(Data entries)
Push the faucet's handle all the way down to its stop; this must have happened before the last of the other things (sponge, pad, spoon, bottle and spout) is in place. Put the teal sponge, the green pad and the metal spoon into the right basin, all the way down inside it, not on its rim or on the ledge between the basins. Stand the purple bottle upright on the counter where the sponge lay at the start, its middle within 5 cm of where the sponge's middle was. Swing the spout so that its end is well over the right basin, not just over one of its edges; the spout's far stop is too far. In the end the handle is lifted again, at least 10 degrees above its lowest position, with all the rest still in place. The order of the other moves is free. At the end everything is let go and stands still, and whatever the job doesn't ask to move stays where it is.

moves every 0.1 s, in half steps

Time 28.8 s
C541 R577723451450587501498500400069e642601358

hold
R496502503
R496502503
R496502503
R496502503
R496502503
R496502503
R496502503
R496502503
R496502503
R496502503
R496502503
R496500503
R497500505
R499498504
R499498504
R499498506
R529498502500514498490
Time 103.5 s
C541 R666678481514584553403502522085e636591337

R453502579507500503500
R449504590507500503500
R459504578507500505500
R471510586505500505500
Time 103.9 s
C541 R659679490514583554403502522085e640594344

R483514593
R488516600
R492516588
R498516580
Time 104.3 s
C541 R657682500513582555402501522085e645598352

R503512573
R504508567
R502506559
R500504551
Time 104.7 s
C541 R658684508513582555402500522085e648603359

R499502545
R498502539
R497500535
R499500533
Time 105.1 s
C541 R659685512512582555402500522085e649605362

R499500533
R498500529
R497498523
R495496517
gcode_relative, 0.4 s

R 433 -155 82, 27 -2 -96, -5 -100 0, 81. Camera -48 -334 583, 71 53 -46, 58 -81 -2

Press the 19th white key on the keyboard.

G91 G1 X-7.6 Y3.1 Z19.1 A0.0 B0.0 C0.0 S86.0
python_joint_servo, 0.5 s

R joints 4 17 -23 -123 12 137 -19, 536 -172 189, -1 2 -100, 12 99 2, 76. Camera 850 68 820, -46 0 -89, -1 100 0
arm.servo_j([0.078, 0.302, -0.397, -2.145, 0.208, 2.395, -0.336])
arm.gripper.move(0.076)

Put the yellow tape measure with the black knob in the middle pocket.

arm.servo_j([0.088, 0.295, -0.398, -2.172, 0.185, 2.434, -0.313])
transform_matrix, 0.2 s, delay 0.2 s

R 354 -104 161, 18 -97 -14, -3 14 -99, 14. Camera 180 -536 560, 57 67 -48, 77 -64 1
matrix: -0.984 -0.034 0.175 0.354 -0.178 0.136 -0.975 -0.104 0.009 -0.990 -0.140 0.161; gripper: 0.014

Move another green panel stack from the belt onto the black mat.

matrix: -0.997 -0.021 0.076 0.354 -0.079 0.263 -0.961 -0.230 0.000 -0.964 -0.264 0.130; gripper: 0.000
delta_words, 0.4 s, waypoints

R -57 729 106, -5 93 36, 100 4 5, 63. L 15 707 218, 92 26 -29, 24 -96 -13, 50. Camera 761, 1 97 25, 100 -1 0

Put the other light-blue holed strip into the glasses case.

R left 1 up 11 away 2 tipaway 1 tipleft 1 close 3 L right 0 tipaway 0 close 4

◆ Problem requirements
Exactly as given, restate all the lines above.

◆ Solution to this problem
Push the faucet's handle all the way down to its stop; this must have happened before the last of the other things (sponge, pad, spoon, bottle and spout) is in place. Put the teal sponge, the green pad and the metal spoon into the right basin, all the way down inside it, not on its rim or on the ledge between the basins. Stand the purple bottle upright on the counter where the sponge lay at the start, its middle within 5 cm of where the sponge's middle was. Swing the spout so that its end is well over the right basin, not just over one of its edges; the spout's far stop is too far. In the end the handle is lifted again, at least 10 degrees above its lowest position, with all the rest still in place. The order of the other moves is free. At the end everything is let go and stands still, and whatever the job doesn't ask to move stays where it is.

moves every 0.1 s, in half steps

Time 28.8 s
C541 R577723451450587501498500400069e642601358

hold
R496502503
R496502503
R496502503
R496502503
R496502503
R496502503
R496502503
R496502503
R496502503
R496502503
R496502503
R496500503
R497500505
R499498504
R499498504
R499498506
R529498502500514498490
Time 103.5 s
C541 R666678481514584553403502522085e636591337

R453502579507500503500
R449504590507500503500
R459504578507500505500
R471510586505500505500
Time 103.9 s
C541 R659679490514583554403502522085e640594344

R483514593
R488516600
R492516588
R498516580
Time 104.3 s
C541 R657682500513582555402501522085e645598352

R503512573
R504508567
R502506559
R500504551
Time 104.7 s
C541 R658684508513582555402500522085e648603359

R499502545
R498502539
R497500535
R499500533
Time 105.1 s
C541 R659685512512582555402500522085e649605362

R499500533
R498500529
R497498523
R495496517
gcode_relative, 0.4 s

R 433 -155 82, 27 -2 -96, -5 -100 0, 81. Camera -48 -334 583, 71 53 -46, 58 -81 -2

Press the 19th white key on the keyboard.

G91 G1 X-7.6 Y3.1 Z19.1 A0.0 B0.0 C0.0 S86.0
python_joint_servo, 0.5 s

R joints 4 17 -23 -123 12 137 -19, 536 -172 189, -1 2 -100, 12 99 2, 76. Camera 850 68 820, -46 0 -89, -1 100 0
arm.servo_j([0.078, 0.302, -0.397, -2.145, 0.208, 2.395, -0.336])
arm.gripper.move(0.076)

Put the yellow tape measure with the black knob in the middle pocket.

arm.servo_j([0.088, 0.295, -0.398, -2.172, 0.185, 2.434, -0.313])
transform_matrix, 0.2 s, delay 0.2 s

R 354 -104 161, 18 -97 -14, -3 14 -99, 14. Camera 180 -536 560, 57 67 -48, 77 -64 1
matrix: -0.984 -0.034 0.175 0.354 -0.178 0.136 -0.975 -0.104 0.009 -0.990 -0.140 0.161; gripper: 0.014

Move another green panel stack from the belt onto the black mat.

matrix: -0.997 -0.021 0.076 0.354 -0.079 0.263 -0.961 -0.230 0.000 -0.964 -0.264 0.130; gripper: 0.000
delta_words, 0.4 s, waypoints

R -57 729 106, -5 93 36, 100 4 5, 63. L 15 707 218, 92 26 -29, 24 -96 -13, 50. Camera 761, 1 97 25, 100 -1 0

Put the other light-blue holed strip into the glasses case.

R left 1 up 11 away 2 tipaway 1 tipleft 1 close 3 L right 0 tipaway 0 close 4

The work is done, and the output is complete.